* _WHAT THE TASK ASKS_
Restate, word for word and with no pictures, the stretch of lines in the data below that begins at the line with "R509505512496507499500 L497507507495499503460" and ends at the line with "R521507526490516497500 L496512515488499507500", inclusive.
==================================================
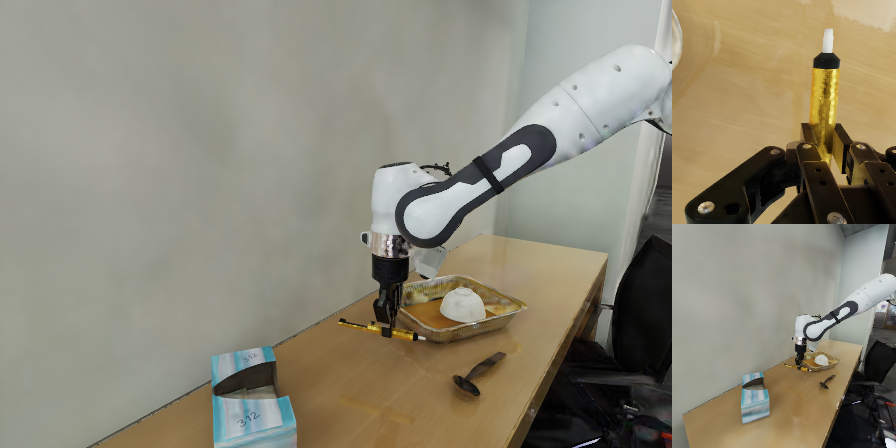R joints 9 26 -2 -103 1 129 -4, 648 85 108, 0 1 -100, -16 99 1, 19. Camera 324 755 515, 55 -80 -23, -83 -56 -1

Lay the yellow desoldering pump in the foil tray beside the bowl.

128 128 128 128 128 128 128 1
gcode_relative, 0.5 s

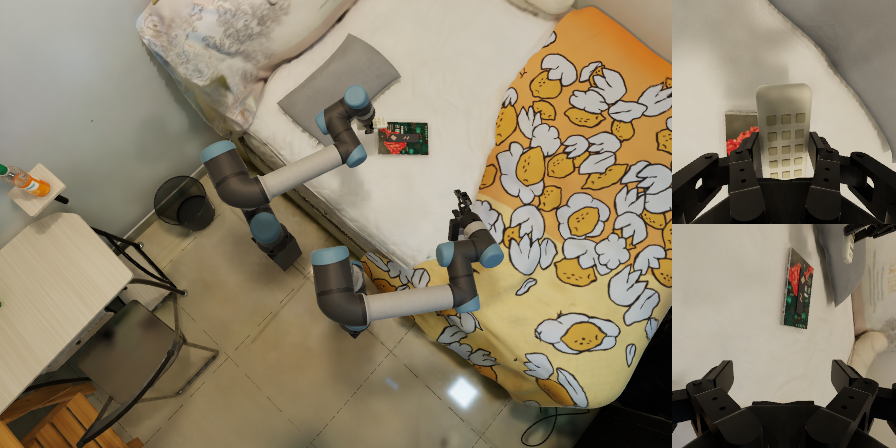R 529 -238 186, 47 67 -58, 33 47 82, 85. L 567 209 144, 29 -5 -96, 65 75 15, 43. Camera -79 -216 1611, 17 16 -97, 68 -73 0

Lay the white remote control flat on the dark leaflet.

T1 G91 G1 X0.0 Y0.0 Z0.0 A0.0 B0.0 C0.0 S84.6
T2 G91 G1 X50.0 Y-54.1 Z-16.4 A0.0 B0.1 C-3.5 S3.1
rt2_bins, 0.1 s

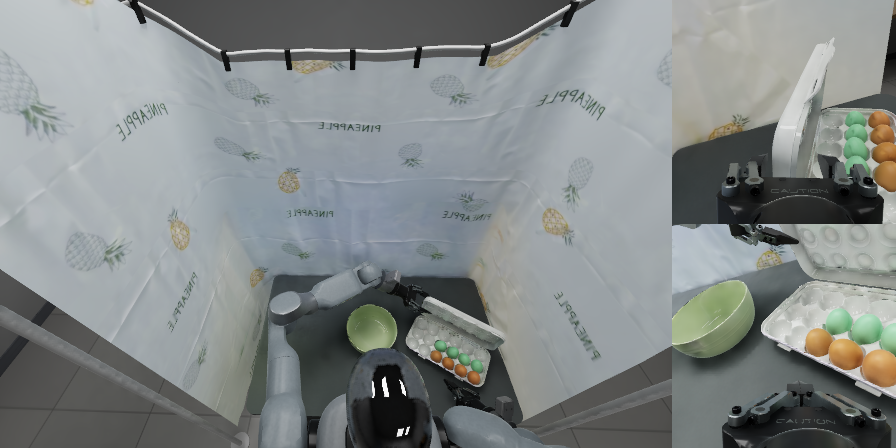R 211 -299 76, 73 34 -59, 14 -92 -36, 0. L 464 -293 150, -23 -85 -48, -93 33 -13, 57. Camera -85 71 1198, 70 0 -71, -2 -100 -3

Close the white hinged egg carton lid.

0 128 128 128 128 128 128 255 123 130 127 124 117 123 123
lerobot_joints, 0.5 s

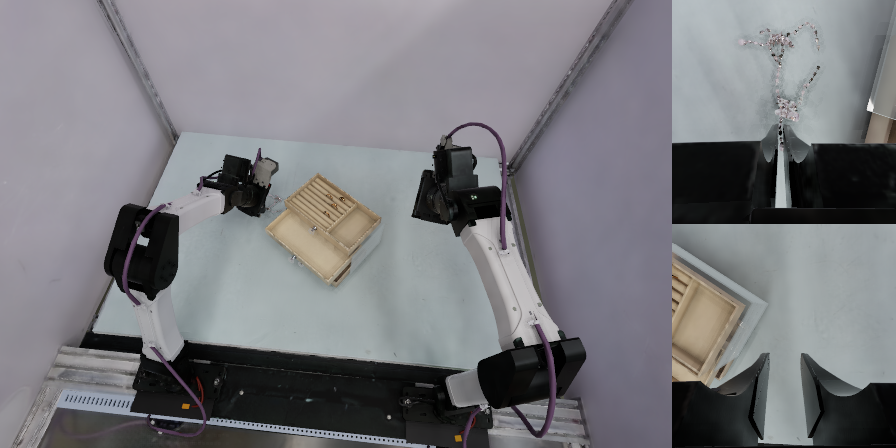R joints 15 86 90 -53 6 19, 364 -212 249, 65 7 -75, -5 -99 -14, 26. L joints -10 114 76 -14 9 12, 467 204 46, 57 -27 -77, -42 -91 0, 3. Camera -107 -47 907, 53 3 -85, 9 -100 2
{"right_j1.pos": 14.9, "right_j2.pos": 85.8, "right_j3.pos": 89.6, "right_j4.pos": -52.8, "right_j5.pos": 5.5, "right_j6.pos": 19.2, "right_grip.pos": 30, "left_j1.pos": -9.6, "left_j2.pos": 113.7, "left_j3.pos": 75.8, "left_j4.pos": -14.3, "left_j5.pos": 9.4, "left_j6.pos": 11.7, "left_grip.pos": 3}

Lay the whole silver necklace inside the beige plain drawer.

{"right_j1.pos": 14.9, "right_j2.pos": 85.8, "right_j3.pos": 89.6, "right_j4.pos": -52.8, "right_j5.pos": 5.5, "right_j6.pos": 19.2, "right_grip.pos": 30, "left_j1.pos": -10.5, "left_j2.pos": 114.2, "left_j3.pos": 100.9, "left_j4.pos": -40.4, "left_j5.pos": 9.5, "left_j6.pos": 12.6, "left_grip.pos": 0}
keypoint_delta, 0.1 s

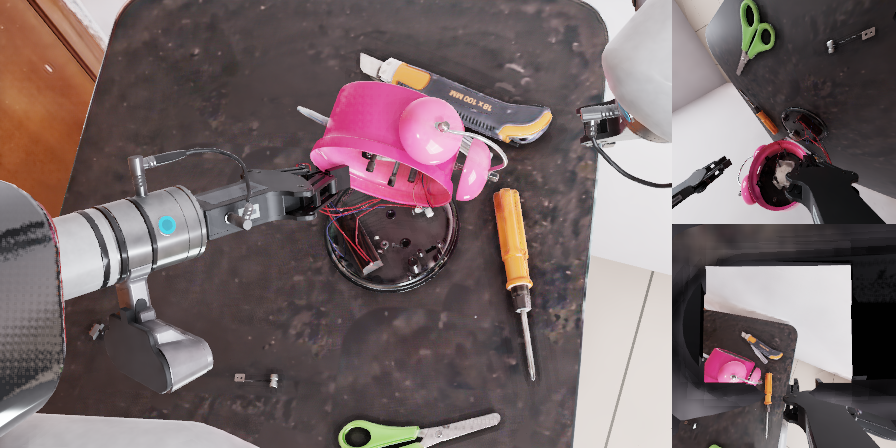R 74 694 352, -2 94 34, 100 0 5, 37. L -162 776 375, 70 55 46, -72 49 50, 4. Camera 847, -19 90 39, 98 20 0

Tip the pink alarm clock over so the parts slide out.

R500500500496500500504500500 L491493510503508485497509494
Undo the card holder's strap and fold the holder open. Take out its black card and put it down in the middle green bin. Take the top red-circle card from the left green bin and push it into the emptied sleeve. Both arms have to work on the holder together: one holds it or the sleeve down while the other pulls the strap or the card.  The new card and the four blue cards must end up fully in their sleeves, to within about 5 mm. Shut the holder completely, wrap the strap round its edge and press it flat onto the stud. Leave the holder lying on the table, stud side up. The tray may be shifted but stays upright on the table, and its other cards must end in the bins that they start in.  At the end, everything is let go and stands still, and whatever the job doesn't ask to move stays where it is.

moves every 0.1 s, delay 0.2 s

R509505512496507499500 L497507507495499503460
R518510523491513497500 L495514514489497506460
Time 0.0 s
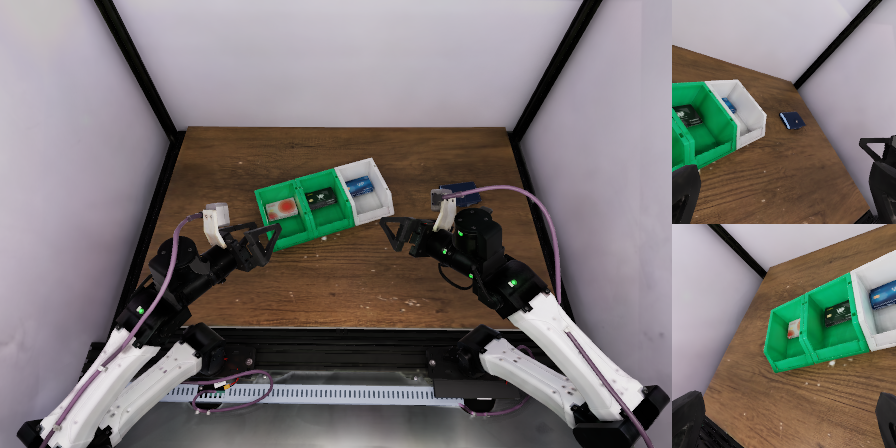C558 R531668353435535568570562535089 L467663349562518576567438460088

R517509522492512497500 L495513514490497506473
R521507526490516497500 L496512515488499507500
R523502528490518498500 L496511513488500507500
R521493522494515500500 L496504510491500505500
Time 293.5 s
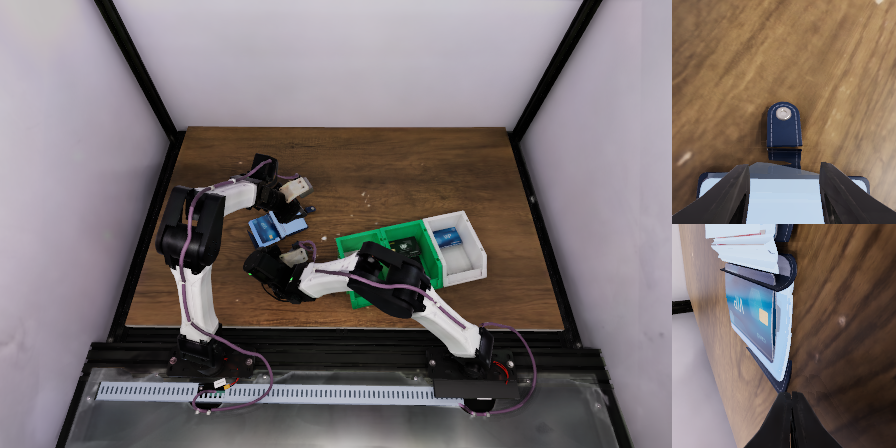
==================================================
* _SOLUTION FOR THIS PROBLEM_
R509505512496507499500 L497507507495499503460
R518510523491513497500 L495514514489497506460
Time 0.0 s
C558 R531668353435535568570562535089 L467663349562518576567438460088

R517509522492512497500 L495513514490497506473
R521507526490516497500 L496512515488499507500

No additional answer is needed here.